One of the greatest difficulties in obtaining and processing good quality shear wave sections is overcoming the effects of surface waves (Corbin et al., 1983). Generally, in land seismic exploration, surface waves (ground roll) should be attenuated by geophone arrays. Due to varying physical surface conditions, the desire to record non-normal incidence signal and the expense of three-component geophone arrays, the procedures in the field may be inadequate for eliminating this unwanted noise from the seismic records. Processing techniques such as frequency filters, muhichannel filters and polarization analysis is often required.

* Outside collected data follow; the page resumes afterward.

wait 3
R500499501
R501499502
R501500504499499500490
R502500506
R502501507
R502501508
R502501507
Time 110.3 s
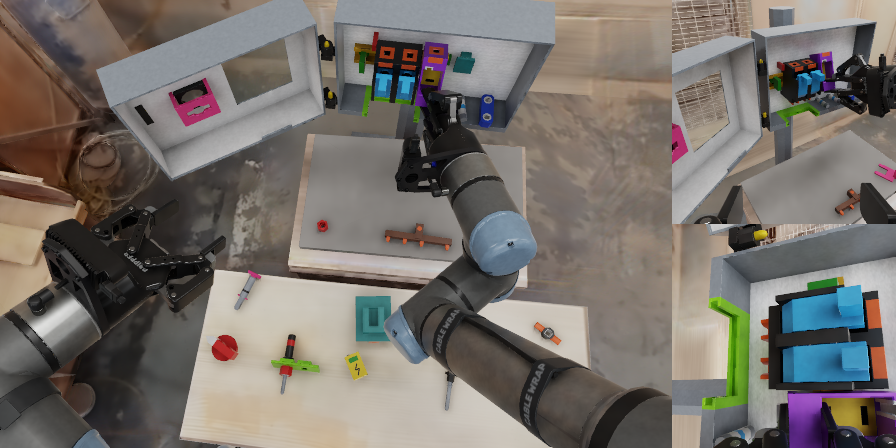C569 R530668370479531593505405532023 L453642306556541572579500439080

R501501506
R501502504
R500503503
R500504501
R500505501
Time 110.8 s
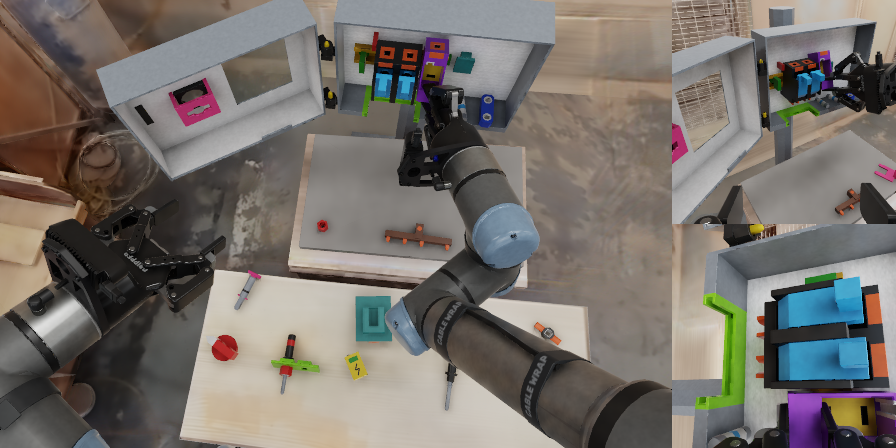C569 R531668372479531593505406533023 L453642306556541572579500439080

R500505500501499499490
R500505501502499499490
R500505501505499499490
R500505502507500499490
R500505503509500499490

Conventional frequency and multichannel filters often effect the vertical resolution of seismic data due to the overlap frequencies of ground roll and reflection data (Saatilan and Canitez, 1988).

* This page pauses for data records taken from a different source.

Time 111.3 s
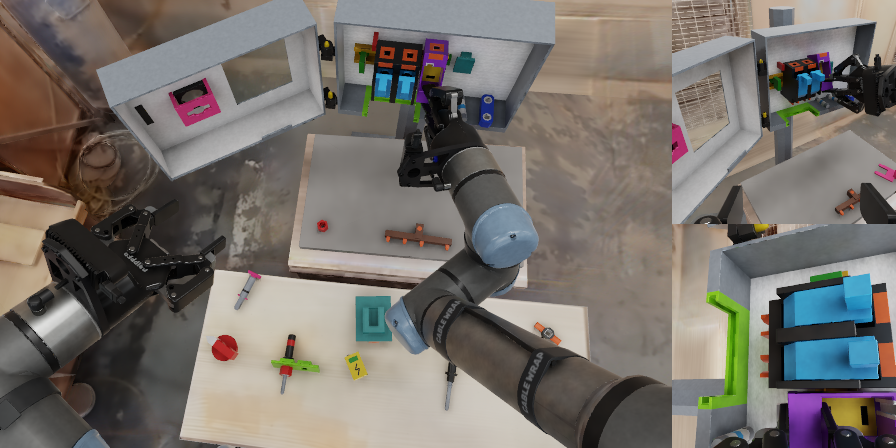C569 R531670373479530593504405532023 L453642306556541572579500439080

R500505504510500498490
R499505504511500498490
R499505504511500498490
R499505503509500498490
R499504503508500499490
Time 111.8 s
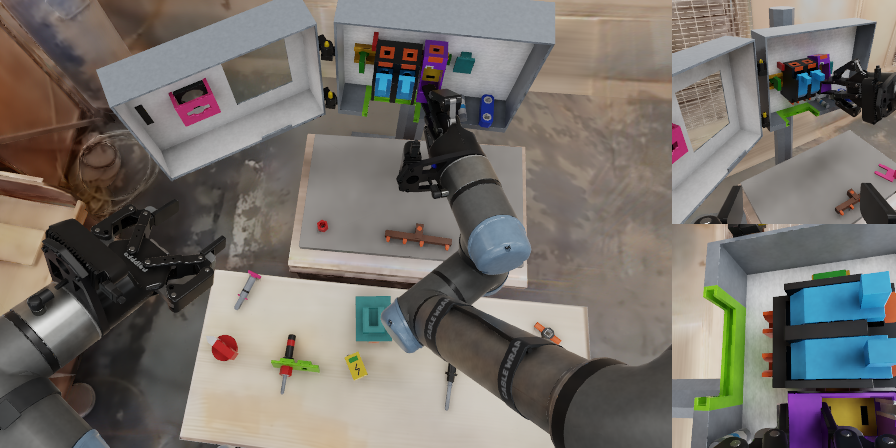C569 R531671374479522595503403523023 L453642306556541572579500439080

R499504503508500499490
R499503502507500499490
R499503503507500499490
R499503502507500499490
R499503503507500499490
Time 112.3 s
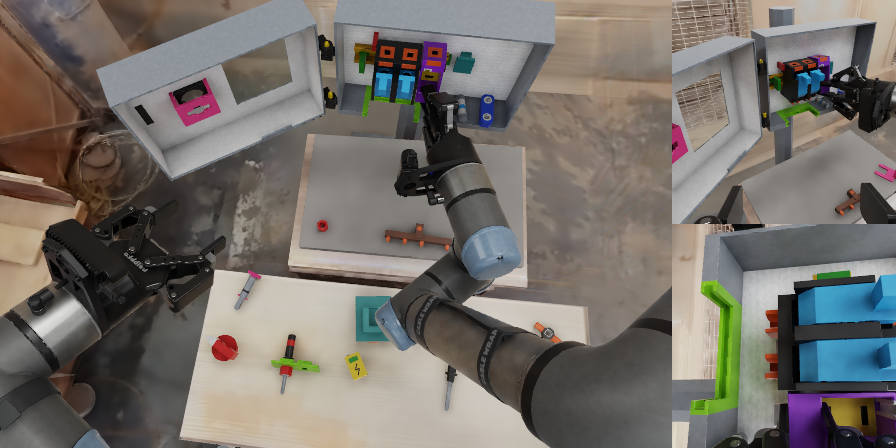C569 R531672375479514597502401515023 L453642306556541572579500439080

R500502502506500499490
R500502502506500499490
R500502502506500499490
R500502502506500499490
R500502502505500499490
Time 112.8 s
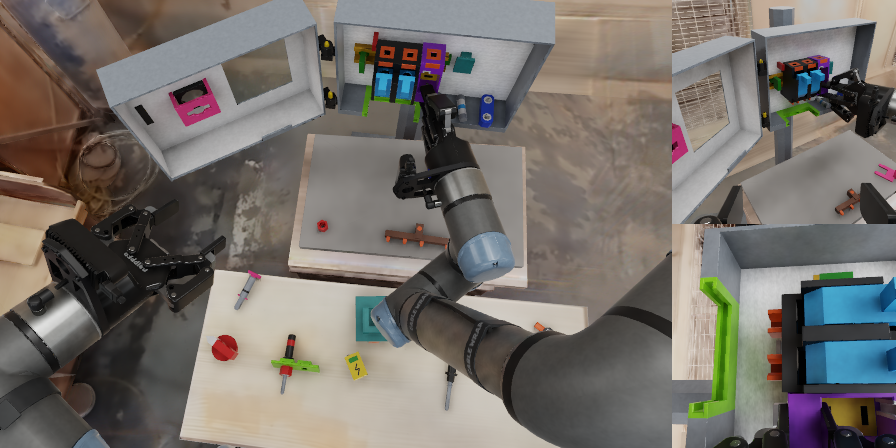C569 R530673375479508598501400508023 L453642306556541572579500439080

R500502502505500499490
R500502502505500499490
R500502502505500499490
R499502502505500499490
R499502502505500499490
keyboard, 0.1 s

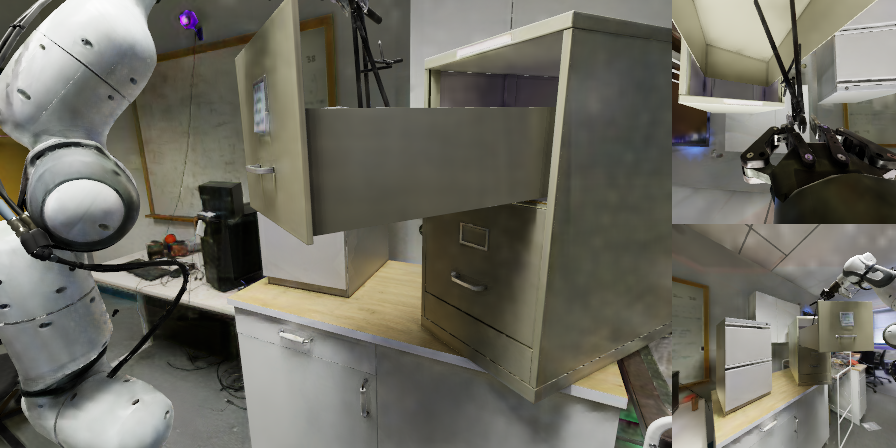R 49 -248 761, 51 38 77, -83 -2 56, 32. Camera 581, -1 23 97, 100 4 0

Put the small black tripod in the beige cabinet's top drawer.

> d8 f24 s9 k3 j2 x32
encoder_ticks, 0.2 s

Rayleigh waves are the dominant surface waves recorded on vertical and radial components found in exploration seismology. These waves are nondispersive in the classical case of propagation along the surface of an isotropic homogeneous half space. However for the real earth case of layered medium Rayleigh waves are dispersive and multiple modes are possible (Ren et al., 1986). An example of these modes for the vertical component of walk away data is shown in Figure 1.

It is well established that P-wave, S-wave, Rayleigh waves and Love waves have distinct polarization patterns. (Aki and Richards, 1980) Three dimensional polarization analysis of the vertical, radial and horizontal components can separate the elliptically polarized Rayleigh waves from the radial component seismic data (Vidale, 1986, Samson and Olson, 1981).

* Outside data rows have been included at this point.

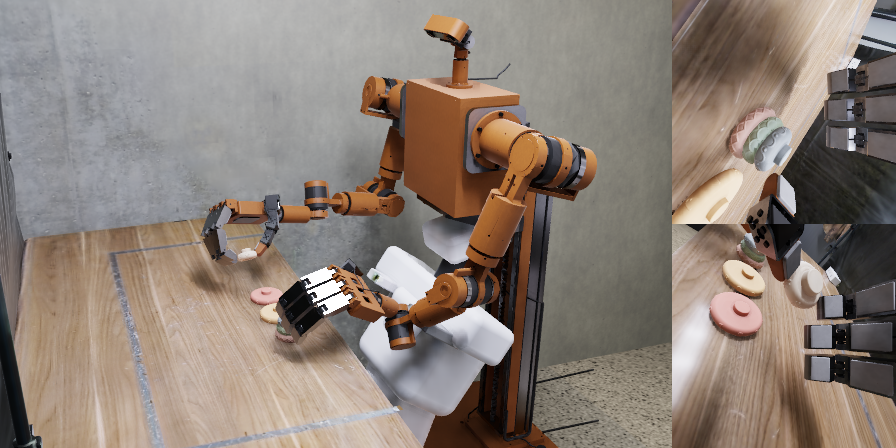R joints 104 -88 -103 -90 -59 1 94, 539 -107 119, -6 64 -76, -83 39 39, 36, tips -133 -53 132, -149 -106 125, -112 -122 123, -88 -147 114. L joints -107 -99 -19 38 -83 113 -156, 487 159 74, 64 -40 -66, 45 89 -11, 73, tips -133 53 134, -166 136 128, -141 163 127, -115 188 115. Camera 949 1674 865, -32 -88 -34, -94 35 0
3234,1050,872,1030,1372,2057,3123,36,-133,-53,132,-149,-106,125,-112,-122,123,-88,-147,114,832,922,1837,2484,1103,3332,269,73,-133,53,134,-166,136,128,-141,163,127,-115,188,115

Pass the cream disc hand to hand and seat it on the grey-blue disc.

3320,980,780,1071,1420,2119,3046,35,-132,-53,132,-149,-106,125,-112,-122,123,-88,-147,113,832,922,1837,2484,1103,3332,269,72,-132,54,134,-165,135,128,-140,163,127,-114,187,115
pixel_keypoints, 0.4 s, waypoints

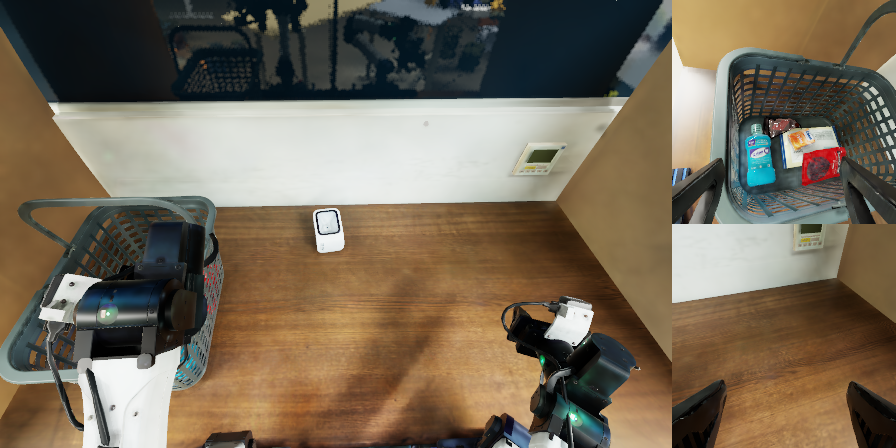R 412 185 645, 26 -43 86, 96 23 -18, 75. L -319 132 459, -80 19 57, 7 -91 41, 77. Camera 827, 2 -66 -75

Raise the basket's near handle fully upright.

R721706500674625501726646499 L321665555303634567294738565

A more recent method of ground roll attenuation makes use of the dispersive character of the Rayleigh wave (Bereford-Smith and Rango, 1988, Saatqilan and Canitez, 1988). These ideas were originally applied to earthquake seismology to identify and enhance Rayleigh wave signals (Herrin and Goforth, 1977). By applying one dimensional, linear frequency modulated matched filters promising results have been demonstrated for compressional wave data as shown in figure 2. The vertical resolution is not compromised. Further, the uniform weighted stacking assumed in multichannel filters (such as a velocity filter or radon transforms) is not made.